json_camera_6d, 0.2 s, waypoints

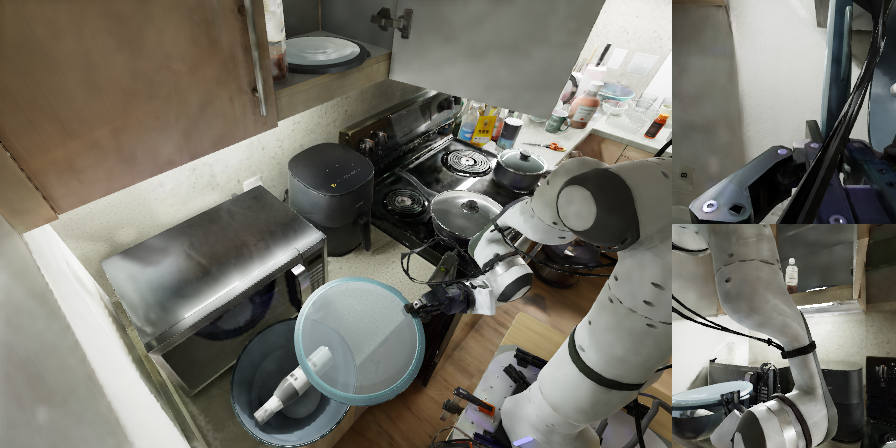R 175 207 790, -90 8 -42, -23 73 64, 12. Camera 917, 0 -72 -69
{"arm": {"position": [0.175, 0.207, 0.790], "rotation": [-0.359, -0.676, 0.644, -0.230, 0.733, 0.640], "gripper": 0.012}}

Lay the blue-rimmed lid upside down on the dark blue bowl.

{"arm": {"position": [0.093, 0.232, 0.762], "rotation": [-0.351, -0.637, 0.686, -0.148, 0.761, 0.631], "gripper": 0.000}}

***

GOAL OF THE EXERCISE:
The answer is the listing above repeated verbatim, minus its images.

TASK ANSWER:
json_camera_6d, 0.2 s, waypoints

R 175 207 790, -90 8 -42, -23 73 64, 12. Camera 917, 0 -72 -69
{"arm": {"position": [0.175, 0.207, 0.790], "rotation": [-0.359, -0.676, 0.644, -0.230, 0.733, 0.640], "gripper": 0.012}}

Lay the blue-rimmed lid upside down on the dark blue bowl.

{"arm": {"position": [0.093, 0.232, 0.762], "rotation": [-0.351, -0.637, 0.686, -0.148, 0.761, 0.631], "gripper": 0.000}}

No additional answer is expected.